超絶変態ジャズマニア『デューク・M』の独断と偏見と毒舌のアドリブ帖です。縦横無尽、天衣無縫、支離滅裂な展開です。

ナツ子が好きな「柳よ泣いておくれ」

2008-08-31 07:43:07 | Weblog
 ♪一丁目の柳がため息ついて二丁目の柳がささやいた・・・昭和43年にヒットしたロスプリモスの「たそがれの銀座」の一節である。細くけむるように垂れさがっている柳は、その美しさから詩歌や俳句でもしばしば詠まれ、嬌柳とも言うようにその風情は女性を思わせるが、この歌詞も柳を女性に見立てのだろう。

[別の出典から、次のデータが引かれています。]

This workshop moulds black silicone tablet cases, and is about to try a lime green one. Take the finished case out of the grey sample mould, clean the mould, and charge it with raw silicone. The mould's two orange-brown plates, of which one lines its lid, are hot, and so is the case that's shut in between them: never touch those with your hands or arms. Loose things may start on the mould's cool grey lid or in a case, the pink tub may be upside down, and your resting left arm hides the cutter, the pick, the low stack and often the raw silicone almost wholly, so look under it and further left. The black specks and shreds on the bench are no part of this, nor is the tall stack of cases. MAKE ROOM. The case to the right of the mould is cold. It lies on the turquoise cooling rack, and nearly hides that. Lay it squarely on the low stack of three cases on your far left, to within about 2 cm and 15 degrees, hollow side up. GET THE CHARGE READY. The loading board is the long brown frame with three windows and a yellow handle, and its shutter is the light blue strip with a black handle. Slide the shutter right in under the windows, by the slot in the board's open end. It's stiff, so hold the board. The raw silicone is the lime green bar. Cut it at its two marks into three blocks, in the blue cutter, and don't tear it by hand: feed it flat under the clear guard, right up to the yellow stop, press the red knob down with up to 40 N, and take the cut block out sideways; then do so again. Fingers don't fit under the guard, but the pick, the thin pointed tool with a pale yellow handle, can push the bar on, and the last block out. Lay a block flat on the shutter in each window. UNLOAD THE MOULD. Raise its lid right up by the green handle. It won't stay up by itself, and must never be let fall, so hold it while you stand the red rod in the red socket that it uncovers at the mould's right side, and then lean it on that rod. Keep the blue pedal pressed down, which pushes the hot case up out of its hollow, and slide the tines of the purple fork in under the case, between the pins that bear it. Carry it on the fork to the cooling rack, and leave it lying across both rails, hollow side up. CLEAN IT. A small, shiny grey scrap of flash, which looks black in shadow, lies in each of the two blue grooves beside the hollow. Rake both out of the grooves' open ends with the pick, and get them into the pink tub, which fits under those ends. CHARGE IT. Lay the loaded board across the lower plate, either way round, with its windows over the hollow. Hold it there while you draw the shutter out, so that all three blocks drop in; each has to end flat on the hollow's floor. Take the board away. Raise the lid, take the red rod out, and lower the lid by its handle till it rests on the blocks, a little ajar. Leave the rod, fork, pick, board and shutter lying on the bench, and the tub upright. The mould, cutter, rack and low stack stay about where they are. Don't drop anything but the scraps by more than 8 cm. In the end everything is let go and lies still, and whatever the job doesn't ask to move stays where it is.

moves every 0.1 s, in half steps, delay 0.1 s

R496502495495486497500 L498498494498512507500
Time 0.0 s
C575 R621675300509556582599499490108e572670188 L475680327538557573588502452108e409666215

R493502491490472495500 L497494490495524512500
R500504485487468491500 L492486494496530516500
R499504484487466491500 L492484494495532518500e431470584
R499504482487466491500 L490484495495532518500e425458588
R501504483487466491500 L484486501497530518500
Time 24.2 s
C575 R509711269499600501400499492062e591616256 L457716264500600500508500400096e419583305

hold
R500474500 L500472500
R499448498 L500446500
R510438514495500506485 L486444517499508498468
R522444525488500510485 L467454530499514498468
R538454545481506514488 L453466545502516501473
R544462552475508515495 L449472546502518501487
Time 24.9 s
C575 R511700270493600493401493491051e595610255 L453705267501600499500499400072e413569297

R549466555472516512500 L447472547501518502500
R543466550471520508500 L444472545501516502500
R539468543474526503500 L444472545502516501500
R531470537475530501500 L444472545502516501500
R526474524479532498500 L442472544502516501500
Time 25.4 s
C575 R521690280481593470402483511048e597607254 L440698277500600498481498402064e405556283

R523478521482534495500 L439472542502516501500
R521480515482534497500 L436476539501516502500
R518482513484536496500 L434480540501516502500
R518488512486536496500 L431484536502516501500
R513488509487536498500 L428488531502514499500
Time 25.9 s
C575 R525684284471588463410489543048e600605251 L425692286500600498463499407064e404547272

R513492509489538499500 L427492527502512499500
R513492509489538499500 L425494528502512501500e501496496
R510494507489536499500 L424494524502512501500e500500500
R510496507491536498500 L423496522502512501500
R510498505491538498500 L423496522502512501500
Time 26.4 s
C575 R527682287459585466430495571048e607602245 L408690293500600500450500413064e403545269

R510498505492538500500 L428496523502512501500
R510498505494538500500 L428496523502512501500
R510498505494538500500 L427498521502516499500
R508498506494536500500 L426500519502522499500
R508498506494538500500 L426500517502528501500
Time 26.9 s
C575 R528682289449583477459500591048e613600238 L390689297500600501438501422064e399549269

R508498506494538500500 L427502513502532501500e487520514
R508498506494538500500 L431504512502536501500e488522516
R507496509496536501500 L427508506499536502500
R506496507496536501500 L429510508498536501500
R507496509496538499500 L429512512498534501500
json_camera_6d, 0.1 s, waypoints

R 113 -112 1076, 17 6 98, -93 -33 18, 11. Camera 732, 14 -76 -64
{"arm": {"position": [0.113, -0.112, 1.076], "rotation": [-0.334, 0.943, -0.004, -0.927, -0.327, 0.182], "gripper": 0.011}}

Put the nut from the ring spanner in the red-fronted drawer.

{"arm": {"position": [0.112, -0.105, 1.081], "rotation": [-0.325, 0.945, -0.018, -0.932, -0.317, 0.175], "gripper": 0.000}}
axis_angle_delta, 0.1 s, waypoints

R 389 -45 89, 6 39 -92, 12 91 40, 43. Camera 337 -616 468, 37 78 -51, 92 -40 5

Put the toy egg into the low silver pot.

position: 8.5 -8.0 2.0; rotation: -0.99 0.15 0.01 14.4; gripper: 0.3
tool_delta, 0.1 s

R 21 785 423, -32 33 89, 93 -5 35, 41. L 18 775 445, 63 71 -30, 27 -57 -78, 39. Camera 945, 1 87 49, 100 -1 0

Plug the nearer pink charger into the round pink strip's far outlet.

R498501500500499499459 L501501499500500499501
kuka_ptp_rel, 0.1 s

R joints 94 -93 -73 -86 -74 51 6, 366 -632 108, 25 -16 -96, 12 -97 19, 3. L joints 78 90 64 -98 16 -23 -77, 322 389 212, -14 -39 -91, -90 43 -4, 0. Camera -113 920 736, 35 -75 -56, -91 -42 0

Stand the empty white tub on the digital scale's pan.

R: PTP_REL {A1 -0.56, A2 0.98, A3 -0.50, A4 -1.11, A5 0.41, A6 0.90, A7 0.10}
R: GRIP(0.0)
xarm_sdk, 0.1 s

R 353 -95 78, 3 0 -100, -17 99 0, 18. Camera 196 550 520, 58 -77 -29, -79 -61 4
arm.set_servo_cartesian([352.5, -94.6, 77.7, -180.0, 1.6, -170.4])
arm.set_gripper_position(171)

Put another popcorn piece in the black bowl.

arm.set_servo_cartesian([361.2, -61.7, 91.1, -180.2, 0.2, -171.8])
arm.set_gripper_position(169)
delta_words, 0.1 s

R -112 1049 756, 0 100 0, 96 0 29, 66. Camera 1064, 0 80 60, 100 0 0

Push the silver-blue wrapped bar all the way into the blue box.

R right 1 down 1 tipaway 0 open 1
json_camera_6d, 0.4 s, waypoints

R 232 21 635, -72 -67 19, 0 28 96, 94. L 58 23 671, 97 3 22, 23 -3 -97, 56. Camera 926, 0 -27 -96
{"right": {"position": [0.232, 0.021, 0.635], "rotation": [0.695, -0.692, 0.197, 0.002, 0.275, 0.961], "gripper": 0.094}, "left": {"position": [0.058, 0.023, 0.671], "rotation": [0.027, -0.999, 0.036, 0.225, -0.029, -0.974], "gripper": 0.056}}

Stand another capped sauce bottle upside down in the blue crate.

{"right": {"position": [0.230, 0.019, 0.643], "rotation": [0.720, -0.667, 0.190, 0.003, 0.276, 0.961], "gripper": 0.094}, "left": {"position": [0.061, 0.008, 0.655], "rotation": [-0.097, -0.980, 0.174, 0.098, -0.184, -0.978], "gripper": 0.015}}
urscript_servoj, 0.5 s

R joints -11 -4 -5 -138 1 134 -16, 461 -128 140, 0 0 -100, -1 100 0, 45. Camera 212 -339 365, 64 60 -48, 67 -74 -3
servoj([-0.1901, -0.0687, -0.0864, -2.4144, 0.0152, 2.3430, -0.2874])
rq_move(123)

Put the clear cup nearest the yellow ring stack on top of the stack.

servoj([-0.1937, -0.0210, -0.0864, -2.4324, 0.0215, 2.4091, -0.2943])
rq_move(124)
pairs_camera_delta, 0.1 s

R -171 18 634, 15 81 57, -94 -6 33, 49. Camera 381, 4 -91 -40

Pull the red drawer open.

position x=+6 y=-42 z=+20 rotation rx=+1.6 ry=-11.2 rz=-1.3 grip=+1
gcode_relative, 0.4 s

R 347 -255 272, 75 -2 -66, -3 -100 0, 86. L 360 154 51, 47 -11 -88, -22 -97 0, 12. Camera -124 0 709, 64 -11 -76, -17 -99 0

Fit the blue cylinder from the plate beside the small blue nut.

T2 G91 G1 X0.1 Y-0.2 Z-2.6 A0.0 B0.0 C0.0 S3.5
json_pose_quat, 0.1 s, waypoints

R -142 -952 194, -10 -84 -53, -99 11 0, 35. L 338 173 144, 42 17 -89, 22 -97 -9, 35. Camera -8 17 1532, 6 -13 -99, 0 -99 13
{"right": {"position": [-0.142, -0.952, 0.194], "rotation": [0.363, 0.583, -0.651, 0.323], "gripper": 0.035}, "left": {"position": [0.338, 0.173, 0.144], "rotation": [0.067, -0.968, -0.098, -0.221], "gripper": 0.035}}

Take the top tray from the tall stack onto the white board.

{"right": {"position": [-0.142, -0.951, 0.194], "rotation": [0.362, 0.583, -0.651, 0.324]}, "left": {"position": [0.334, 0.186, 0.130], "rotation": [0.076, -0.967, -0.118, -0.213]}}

ときにその姿から日本では幽霊にも譬えられるが、西欧では失恋や愛すると人との別れの象徴とされているようだ。

 「柳よ泣いておくれ Willow Weep For Me」も失恋の歌で、女性としては初めて映画のサウンドトラックを指揮したアン・ロネルがジョージ・ガーシュインに捧げた曲である。失恋の歌らしく陰鬱な曲だが、メロディーは悲しみを包み込む優しさがあり、「柳よ、私のために泣いておくれ」というフレーズは胸を打つ。「ラッシュ・ライフ」と並び難曲といわれ、女心の揺れる心情の表現力も問われることから女性ヴォーカリストが必ず取り上げる曲だ。あまりにも有名な寂寥感に満ちたビリー・ホリデイの歌は、ジャンヌ・モローが悪女を演じた映画「エヴァの匂い」で使われていた。エヴァとは、聖書で夫アダムを誘惑する人類最初の女の名前だが、男を破滅させる悪女故の深い悲しみの涙を表現しえるのもこの曲の奥深さである。

 伝説のクラブ・エンターテイナーといわれるフランセス・フェイも「You Gotta Go!Go!Go!」で歌っていた。R&B色が強い歌手でジャズファンには馴染みが薄いが、ショーティ・ロジャースのアレンジで「Just a Gigolo」「Comin' Home Baby」「Body And Soul」そして「Willow Weep For Me」となると食指が動く。ハスキーな太い声でシャウトする歌い方は力強く、アルバムタイトルの如し一時流行ったゴーゴー・ダンスのノリで楽しめるものだ。ビートルズ・ナンバーの「A Hard day's Night」も収められていることから60年代後期の作品と思われるが、ビートのきいたポップなアレンジの「柳よ泣いておくれ」は柳の季語で表現するなら遠柳、柳影、楊柳という枝の垂れない柳であろうか。

 今の銀座に昭和43年当時の柳の風情はないのだろうが、一丁目から八丁目まで町並みは変らない。♪六丁目のナツ子はジャズが好き・・・本名でも源氏名でも最近は聞かない名前だが、今でもナツ子という名前には強く惹かれる。